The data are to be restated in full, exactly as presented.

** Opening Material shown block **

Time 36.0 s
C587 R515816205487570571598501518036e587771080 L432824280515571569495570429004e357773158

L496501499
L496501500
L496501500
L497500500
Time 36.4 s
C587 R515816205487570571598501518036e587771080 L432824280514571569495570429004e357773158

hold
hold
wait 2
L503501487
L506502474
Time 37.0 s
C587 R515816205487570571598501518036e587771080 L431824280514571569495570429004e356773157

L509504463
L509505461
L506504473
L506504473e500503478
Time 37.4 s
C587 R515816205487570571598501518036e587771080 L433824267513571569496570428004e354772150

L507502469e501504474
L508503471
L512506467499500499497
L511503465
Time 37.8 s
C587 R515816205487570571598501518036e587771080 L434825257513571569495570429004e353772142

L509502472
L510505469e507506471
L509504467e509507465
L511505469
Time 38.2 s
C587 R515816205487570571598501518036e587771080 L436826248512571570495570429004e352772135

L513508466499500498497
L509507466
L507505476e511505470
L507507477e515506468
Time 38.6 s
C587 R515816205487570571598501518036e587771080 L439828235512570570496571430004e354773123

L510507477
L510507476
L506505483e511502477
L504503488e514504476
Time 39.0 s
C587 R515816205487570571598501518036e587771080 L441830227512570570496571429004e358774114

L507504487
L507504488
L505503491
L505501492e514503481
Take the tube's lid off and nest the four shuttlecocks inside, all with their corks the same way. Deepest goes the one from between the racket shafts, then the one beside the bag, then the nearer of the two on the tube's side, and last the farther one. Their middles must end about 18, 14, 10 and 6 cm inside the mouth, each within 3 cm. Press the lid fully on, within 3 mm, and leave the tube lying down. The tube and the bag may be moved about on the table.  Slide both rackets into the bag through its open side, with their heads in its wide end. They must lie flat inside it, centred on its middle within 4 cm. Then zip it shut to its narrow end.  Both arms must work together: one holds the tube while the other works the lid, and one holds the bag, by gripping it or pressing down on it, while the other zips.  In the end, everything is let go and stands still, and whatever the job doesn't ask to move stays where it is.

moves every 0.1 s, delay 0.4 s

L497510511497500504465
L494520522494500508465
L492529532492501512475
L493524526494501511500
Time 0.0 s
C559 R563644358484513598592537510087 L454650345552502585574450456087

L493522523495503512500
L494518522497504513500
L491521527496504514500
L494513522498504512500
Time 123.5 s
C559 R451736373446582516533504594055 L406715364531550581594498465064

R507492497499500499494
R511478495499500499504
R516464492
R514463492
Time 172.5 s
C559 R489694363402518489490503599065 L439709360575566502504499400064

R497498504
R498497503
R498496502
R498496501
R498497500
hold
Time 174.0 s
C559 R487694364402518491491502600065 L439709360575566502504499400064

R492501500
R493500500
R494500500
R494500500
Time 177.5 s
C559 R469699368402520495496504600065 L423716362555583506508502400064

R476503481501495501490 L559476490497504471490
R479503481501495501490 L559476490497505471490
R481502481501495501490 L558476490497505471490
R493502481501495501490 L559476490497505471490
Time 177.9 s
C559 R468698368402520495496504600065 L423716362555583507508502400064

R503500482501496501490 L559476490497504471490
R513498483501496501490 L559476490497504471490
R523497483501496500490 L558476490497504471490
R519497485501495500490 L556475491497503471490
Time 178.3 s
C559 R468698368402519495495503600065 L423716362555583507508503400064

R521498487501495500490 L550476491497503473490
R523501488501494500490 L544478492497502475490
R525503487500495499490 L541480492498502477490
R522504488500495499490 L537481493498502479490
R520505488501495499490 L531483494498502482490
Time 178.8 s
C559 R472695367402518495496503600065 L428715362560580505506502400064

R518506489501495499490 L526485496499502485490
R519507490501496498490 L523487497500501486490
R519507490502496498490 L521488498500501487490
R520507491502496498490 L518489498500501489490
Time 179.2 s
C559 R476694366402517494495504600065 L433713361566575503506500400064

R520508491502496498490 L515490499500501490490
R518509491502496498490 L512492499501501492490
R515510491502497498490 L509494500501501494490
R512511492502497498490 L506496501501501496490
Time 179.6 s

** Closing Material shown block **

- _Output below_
Time 36.0 s
C587 R515816205487570571598501518036e587771080 L432824280515571569495570429004e357773158

L496501499
L496501500
L496501500
L497500500
Time 36.4 s
C587 R515816205487570571598501518036e587771080 L432824280514571569495570429004e357773158

hold
hold
wait 2
L503501487
L506502474
Time 37.0 s
C587 R515816205487570571598501518036e587771080 L431824280514571569495570429004e356773157

L509504463
L509505461
L506504473
L506504473e500503478
Time 37.4 s
C587 R515816205487570571598501518036e587771080 L433824267513571569496570428004e354772150

L507502469e501504474
L508503471
L512506467499500499497
L511503465
Time 37.8 s
C587 R515816205487570571598501518036e587771080 L434825257513571569495570429004e353772142

L509502472
L510505469e507506471
L509504467e509507465
L511505469
Time 38.2 s
C587 R515816205487570571598501518036e587771080 L436826248512571570495570429004e352772135

L513508466499500498497
L509507466
L507505476e511505470
L507507477e515506468
Time 38.6 s
C587 R515816205487570571598501518036e587771080 L439828235512570570496571430004e354773123

L510507477
L510507476
L506505483e511502477
L504503488e514504476
Time 39.0 s
C587 R515816205487570571598501518036e587771080 L441830227512570570496571429004e358774114

L507504487
L507504488
L505503491
L505501492e514503481
Take the tube's lid off and nest the four shuttlecocks inside, all with their corks the same way. Deepest goes the one from between the racket shafts, then the one beside the bag, then the nearer of the two on the tube's side, and last the farther one. Their middles must end about 18, 14, 10 and 6 cm inside the mouth, each within 3 cm. Press the lid fully on, within 3 mm, and leave the tube lying down. The tube and the bag may be moved about on the table.  Slide both rackets into the bag through its open side, with their heads in its wide end. They must lie flat inside it, centred on its middle within 4 cm. Then zip it shut to its narrow end.  Both arms must work together: one holds the tube while the other works the lid, and one holds the bag, by gripping it or pressing down on it, while the other zips.  In the end, everything is let go and stands still, and whatever the job doesn't ask to move stays where it is.

moves every 0.1 s, delay 0.4 s

L497510511497500504465
L494520522494500508465
L492529532492501512475
L493524526494501511500
Time 0.0 s
C559 R563644358484513598592537510087 L454650345552502585574450456087

L493522523495503512500
L494518522497504513500
L491521527496504514500
L494513522498504512500
Time 123.5 s
C559 R451736373446582516533504594055 L406715364531550581594498465064

R507492497499500499494
R511478495499500499504
R516464492
R514463492
Time 172.5 s
C559 R489694363402518489490503599065 L439709360575566502504499400064

R497498504
R498497503
R498496502
R498496501
R498497500
hold
Time 174.0 s
C559 R487694364402518491491502600065 L439709360575566502504499400064

R492501500
R493500500
R494500500
R494500500
Time 177.5 s
C559 R469699368402520495496504600065 L423716362555583506508502400064

R476503481501495501490 L559476490497504471490
R479503481501495501490 L559476490497505471490
R481502481501495501490 L558476490497505471490
R493502481501495501490 L559476490497505471490
Time 177.9 s
C559 R468698368402520495496504600065 L423716362555583507508502400064

R503500482501496501490 L559476490497504471490
R513498483501496501490 L559476490497504471490
R523497483501496500490 L558476490497504471490
R519497485501495500490 L556475491497503471490
Time 178.3 s
C559 R468698368402519495495503600065 L423716362555583507508503400064

R521498487501495500490 L550476491497503473490
R523501488501494500490 L544478492497502475490
R525503487500495499490 L541480492498502477490
R522504488500495499490 L537481493498502479490
R520505488501495499490 L531483494498502482490
Time 178.8 s
C559 R472695367402518495496503600065 L428715362560580505506502400064

R518506489501495499490 L526485496499502485490
R519507490501496498490 L523487497500501486490
R519507490502496498490 L521488498500501487490
R520507491502496498490 L518489498500501489490
Time 179.2 s
C559 R476694366402517494495504600065 L433713361566575503506500400064

R520508491502496498490 L515490499500501490490
R518509491502496498490 L512492499501501492490
R515510491502497498490 L509494500501501494490
R512511492502497498490 L506496501501501496490
Time 179.6 s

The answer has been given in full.